(concurring in part, dissenting in part) — I concur with the result the majority reached in the matter of the marriage of Mary Jane and Ralph E. Little. I dissent from the result the majority reached in the matter of Nancy C. and Ronald S. Zinter.
The majority in this case has held that failure to settle ancillary matters at the time the decree of dissolution is rendered does not deprive the court of jurisdiction over the parties, or the subject matter, or of the power to render a decree of dissolution. The validity of decrees which have previously been entered is not affected, as only a procedural error was made which may be waived. Majority, at 197-98. It necessarily follows that the parties may also waive that procedural requirement in the future. If this be the case, I see no reason not to treat all petitioners the same and allow each one to present to the court reasons why it is desirable for their decree to be entered while reserving such matters as property distribution to a later time. The majority holds this cannot be done over the objection of one of the parties.
I respectfully disagree and maintain the plain language of the present statute allows this result. The majority based its decision on case law construing a prior statute. The holding in State v. Bird, 95 Wn.2d 83, 622 P.2d 1262 (1980) substantiates my position that in the absence of language to the contrary the courts have authority to take discretionary action. Bird, at 89.
The present statute, RCW 26.09.030, provides that "when ninety days have elapsed" and if the parties agree "the marriage is irretrievably broken" (as is the case before us), "the court shall enter a decree of dissolution." (Italics mine.) Disposition of property is not a condition precedent. RCW 26.09.050 provides that "the court shall consider . . . *200disposition of property" (italics mine) in entering a decree. It would appear the court can consider and decide to delay ancillary proceedings in its discretion.

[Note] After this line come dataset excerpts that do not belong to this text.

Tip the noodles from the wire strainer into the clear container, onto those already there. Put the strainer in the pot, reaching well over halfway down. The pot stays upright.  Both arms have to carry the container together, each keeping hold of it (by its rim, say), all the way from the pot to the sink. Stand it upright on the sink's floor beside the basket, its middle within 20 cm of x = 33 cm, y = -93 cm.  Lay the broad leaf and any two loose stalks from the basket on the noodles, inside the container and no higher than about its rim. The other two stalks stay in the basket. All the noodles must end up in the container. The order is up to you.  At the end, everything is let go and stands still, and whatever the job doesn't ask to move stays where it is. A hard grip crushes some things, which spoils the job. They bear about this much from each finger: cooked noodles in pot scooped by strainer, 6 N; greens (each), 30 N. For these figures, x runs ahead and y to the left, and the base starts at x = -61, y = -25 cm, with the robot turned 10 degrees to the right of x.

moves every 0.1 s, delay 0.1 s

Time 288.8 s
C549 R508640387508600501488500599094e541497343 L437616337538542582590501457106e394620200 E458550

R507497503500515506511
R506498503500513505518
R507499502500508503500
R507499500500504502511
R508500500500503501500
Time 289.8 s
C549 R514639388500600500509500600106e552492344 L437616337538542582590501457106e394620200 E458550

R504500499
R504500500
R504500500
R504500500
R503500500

The reasons for granting bifurcated decrees to agreeing parties remains the same for any petitioner; that is, permitting the parties to file tax returns as single individuals, terminating property rights under a community property agreement, clarifying the legal status of the parties in dealing with debtors and creditors, allowing the parties to acquire property and rebuild their lives independent of each other and permitting the parties to remarry. Therefore, when, as here, a respondent resists the entry of such a decree, that party should come forward with some reason. I opine the court has the discretion to consider the reasons advanced by the nonagreeing party to see if merit for the delay exists, or if vindictiveness or possible property settlement advantage is really the basis.
Obviously, there may be cases where the court may wish to decide all ancillary matters at one time and it clearly has that authority, in which case an early trial date should be set. In most counties, dissolution matters can be heard within a reasonable time after the 90 days, so there would be no reason for two court appearances as would be required by bifurcation. However, in King County, the Zinter matter had been set for trial almost 2 years after the filing and after both parties had indicated the marriage was irretrievably broken. Such a delay is not within the contemplation of the legislative intent for no-fault speedy termination of marriages.
Likewise, the contention that dire consequences would result if all matters were not decided at one time overlooks the fact that since the act was passed in 1973, various courts have been following the procedure of bifurcation and not one example has been cited to this court that justifies that ominous prediction.
Since In re Marriage of Hermsen, 27 Wn. App. 318, 617 P.2d 462 (1980), was decided, the King County Superior Court has set out uniform discretionary procedure for *201bifurcation and, likewise, none of the parties have cited one instance of a disastrous result. This approach is practical. When the stress of drawn-out court proceedings is relieved by entry of the decree, the result may well be an amicable property settlement agreement, which was also contemplated by the statute. RCW 26.09.070.
I would affirm the Court of Appeals and remand the matter to the trial court for the exercise of its discretion.
Brachtenbach, C.J., and Utter and Hicks, JJ., concur with Dimmick, J.